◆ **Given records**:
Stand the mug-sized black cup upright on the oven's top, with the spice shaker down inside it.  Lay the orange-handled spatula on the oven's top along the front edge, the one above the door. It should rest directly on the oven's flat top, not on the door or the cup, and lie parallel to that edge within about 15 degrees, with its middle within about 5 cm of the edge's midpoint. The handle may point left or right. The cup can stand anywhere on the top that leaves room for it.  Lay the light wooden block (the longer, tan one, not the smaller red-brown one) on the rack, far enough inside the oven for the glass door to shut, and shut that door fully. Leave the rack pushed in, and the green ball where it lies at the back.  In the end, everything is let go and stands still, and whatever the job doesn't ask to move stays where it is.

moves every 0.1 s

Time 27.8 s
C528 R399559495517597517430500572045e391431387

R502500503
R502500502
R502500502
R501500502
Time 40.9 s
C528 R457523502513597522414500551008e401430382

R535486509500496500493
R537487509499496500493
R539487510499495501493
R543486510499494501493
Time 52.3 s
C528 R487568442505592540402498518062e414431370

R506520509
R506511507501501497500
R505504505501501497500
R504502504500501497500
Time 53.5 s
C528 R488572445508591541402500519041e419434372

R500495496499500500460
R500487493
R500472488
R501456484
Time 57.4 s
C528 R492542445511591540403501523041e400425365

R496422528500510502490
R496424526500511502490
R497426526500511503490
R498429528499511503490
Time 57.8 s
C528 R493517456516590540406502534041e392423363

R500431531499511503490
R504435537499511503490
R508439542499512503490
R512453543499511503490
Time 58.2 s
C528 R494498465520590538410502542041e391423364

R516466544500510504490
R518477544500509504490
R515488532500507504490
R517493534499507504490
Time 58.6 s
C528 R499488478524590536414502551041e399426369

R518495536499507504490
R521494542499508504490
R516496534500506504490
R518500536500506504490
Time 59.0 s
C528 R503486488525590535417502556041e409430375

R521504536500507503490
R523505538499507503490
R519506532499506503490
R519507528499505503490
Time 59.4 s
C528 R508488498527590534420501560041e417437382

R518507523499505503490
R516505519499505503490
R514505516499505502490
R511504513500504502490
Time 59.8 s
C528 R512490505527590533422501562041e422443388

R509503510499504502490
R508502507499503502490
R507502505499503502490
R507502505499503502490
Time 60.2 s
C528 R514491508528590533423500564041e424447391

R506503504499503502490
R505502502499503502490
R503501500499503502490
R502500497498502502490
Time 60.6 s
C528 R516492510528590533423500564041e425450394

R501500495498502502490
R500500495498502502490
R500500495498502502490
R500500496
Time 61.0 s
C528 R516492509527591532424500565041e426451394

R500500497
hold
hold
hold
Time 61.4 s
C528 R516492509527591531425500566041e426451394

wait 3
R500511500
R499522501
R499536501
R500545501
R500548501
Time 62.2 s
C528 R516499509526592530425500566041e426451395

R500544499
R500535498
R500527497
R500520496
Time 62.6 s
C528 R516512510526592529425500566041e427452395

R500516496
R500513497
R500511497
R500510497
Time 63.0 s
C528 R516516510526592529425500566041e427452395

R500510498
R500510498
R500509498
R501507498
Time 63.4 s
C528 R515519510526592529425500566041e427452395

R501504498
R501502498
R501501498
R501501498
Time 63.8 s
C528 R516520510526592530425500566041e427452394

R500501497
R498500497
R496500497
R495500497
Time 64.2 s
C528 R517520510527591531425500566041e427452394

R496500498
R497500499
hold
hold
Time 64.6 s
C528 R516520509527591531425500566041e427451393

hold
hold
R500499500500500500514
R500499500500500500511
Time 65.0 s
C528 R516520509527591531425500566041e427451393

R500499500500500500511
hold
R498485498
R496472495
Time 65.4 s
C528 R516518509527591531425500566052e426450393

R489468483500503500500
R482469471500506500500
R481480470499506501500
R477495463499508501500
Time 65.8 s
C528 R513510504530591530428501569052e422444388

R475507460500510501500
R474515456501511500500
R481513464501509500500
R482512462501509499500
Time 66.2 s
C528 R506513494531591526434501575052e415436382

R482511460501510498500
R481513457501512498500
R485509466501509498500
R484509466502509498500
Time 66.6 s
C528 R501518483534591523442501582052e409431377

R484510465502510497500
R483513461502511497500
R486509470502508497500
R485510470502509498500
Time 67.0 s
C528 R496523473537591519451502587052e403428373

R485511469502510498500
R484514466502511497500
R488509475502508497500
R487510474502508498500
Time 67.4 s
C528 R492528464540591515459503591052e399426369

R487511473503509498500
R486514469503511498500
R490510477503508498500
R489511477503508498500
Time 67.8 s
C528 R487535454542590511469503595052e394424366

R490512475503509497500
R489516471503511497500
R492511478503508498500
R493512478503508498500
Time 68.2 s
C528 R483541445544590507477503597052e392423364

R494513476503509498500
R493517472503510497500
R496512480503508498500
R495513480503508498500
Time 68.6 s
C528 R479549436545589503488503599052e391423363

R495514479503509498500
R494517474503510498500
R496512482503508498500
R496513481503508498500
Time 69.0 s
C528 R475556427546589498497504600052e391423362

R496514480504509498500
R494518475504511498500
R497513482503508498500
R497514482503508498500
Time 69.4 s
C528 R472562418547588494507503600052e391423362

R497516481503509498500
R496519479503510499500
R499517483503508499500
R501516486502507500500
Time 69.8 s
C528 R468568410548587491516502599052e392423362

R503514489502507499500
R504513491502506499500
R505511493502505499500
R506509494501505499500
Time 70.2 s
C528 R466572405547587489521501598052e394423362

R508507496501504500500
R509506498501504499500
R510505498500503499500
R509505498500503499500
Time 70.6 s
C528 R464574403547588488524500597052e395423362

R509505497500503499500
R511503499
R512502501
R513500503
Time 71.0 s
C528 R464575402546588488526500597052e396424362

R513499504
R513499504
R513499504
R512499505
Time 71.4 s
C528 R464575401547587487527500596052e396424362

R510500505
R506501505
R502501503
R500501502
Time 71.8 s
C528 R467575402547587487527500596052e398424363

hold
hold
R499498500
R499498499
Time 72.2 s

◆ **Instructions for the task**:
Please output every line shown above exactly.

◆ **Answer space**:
Stand the mug-sized black cup upright on the oven's top, with the spice shaker down inside it.  Lay the orange-handled spatula on the oven's top along the front edge, the one above the door. It should rest directly on the oven's flat top, not on the door or the cup, and lie parallel to that edge within about 15 degrees, with its middle within about 5 cm of the edge's midpoint. The handle may point left or right. The cup can stand anywhere on the top that leaves room for it.  Lay the light wooden block (the longer, tan one, not the smaller red-brown one) on the rack, far enough inside the oven for the glass door to shut, and shut that door fully. Leave the rack pushed in, and the green ball where it lies at the back.  In the end, everything is let go and stands still, and whatever the job doesn't ask to move stays where it is.

moves every 0.1 s

Time 27.8 s
C528 R399559495517597517430500572045e391431387

R502500503
R502500502
R502500502
R501500502
Time 40.9 s
C528 R457523502513597522414500551008e401430382

R535486509500496500493
R537487509499496500493
R539487510499495501493
R543486510499494501493
Time 52.3 s
C528 R487568442505592540402498518062e414431370

R506520509
R506511507501501497500
R505504505501501497500
R504502504500501497500
Time 53.5 s
C528 R488572445508591541402500519041e419434372

R500495496499500500460
R500487493
R500472488
R501456484
Time 57.4 s
C528 R492542445511591540403501523041e400425365

R496422528500510502490
R496424526500511502490
R497426526500511503490
R498429528499511503490
Time 57.8 s
C528 R493517456516590540406502534041e392423363

R500431531499511503490
R504435537499511503490
R508439542499512503490
R512453543499511503490
Time 58.2 s
C528 R494498465520590538410502542041e391423364

R516466544500510504490
R518477544500509504490
R515488532500507504490
R517493534499507504490
Time 58.6 s
C528 R499488478524590536414502551041e399426369

R518495536499507504490
R521494542499508504490
R516496534500506504490
R518500536500506504490
Time 59.0 s
C528 R503486488525590535417502556041e409430375

R521504536500507503490
R523505538499507503490
R519506532499506503490
R519507528499505503490
Time 59.4 s
C528 R508488498527590534420501560041e417437382

R518507523499505503490
R516505519499505503490
R514505516499505502490
R511504513500504502490
Time 59.8 s
C528 R512490505527590533422501562041e422443388

R509503510499504502490
R508502507499503502490
R507502505499503502490
R507502505499503502490
Time 60.2 s
C528 R514491508528590533423500564041e424447391

R506503504499503502490
R505502502499503502490
R503501500499503502490
R502500497498502502490
Time 60.6 s
C528 R516492510528590533423500564041e425450394

R501500495498502502490
R500500495498502502490
R500500495498502502490
R500500496
Time 61.0 s
C528 R516492509527591532424500565041e426451394

R500500497
hold
hold
hold
Time 61.4 s
C528 R516492509527591531425500566041e426451394

wait 3
R500511500
R499522501
R499536501
R500545501
R500548501
Time 62.2 s
C528 R516499509526592530425500566041e426451395

R500544499
R500535498
R500527497
R500520496
Time 62.6 s
C528 R516512510526592529425500566041e427452395

R500516496
R500513497
R500511497
R500510497
Time 63.0 s
C528 R516516510526592529425500566041e427452395

R500510498
R500510498
R500509498
R501507498
Time 63.4 s
C528 R515519510526592529425500566041e427452395

R501504498
R501502498
R501501498
R501501498
Time 63.8 s
C528 R516520510526592530425500566041e427452394

R500501497
R498500497
R496500497
R495500497
Time 64.2 s
C528 R517520510527591531425500566041e427452394

R496500498
R497500499
hold
hold
Time 64.6 s
C528 R516520509527591531425500566041e427451393

hold
hold
R500499500500500500514
R500499500500500500511
Time 65.0 s
C528 R516520509527591531425500566041e427451393

R500499500500500500511
hold
R498485498
R496472495
Time 65.4 s
C528 R516518509527591531425500566052e426450393

R489468483500503500500
R482469471500506500500
R481480470499506501500
R477495463499508501500
Time 65.8 s
C528 R513510504530591530428501569052e422444388

R475507460500510501500
R474515456501511500500
R481513464501509500500
R482512462501509499500
Time 66.2 s
C528 R506513494531591526434501575052e415436382

R482511460501510498500
R481513457501512498500
R485509466501509498500
R484509466502509498500
Time 66.6 s
C528 R501518483534591523442501582052e409431377

R484510465502510497500
R483513461502511497500
R486509470502508497500
R485510470502509498500
Time 67.0 s
C528 R496523473537591519451502587052e403428373

R485511469502510498500
R484514466502511497500
R488509475502508497500
R487510474502508498500
Time 67.4 s
C528 R492528464540591515459503591052e399426369

R487511473503509498500
R486514469503511498500
R490510477503508498500
R489511477503508498500
Time 67.8 s
C528 R487535454542590511469503595052e394424366

R490512475503509497500
R489516471503511497500
R492511478503508498500
R493512478503508498500
Time 68.2 s
C528 R483541445544590507477503597052e392423364

R494513476503509498500
R493517472503510497500
R496512480503508498500
R495513480503508498500
Time 68.6 s
C528 R479549436545589503488503599052e391423363

R495514479503509498500
R494517474503510498500
R496512482503508498500
R496513481503508498500
Time 69.0 s
C528 R475556427546589498497504600052e391423362

R496514480504509498500
R494518475504511498500
R497513482503508498500
R497514482503508498500
Time 69.4 s
C528 R472562418547588494507503600052e391423362

R497516481503509498500
R496519479503510499500
R499517483503508499500
R501516486502507500500
Time 69.8 s
C528 R468568410548587491516502599052e392423362

R503514489502507499500
R504513491502506499500
R505511493502505499500
R506509494501505499500
Time 70.2 s
C528 R466572405547587489521501598052e394423362

R508507496501504500500
R509506498501504499500
R510505498500503499500
R509505498500503499500
Time 70.6 s
C528 R464574403547588488524500597052e395423362

R509505497500503499500
R511503499
R512502501
R513500503
Time 71.0 s
C528 R464575402546588488526500597052e396424362

R513499504
R513499504
R513499504
R512499505
Time 71.4 s
C528 R464575401547587487527500596052e396424362

R510500505
R506501505
R502501503
R500501502
Time 71.8 s
C528 R467575402547587487527500596052e398424363

hold
hold
R499498500
R499498499
Time 72.2 s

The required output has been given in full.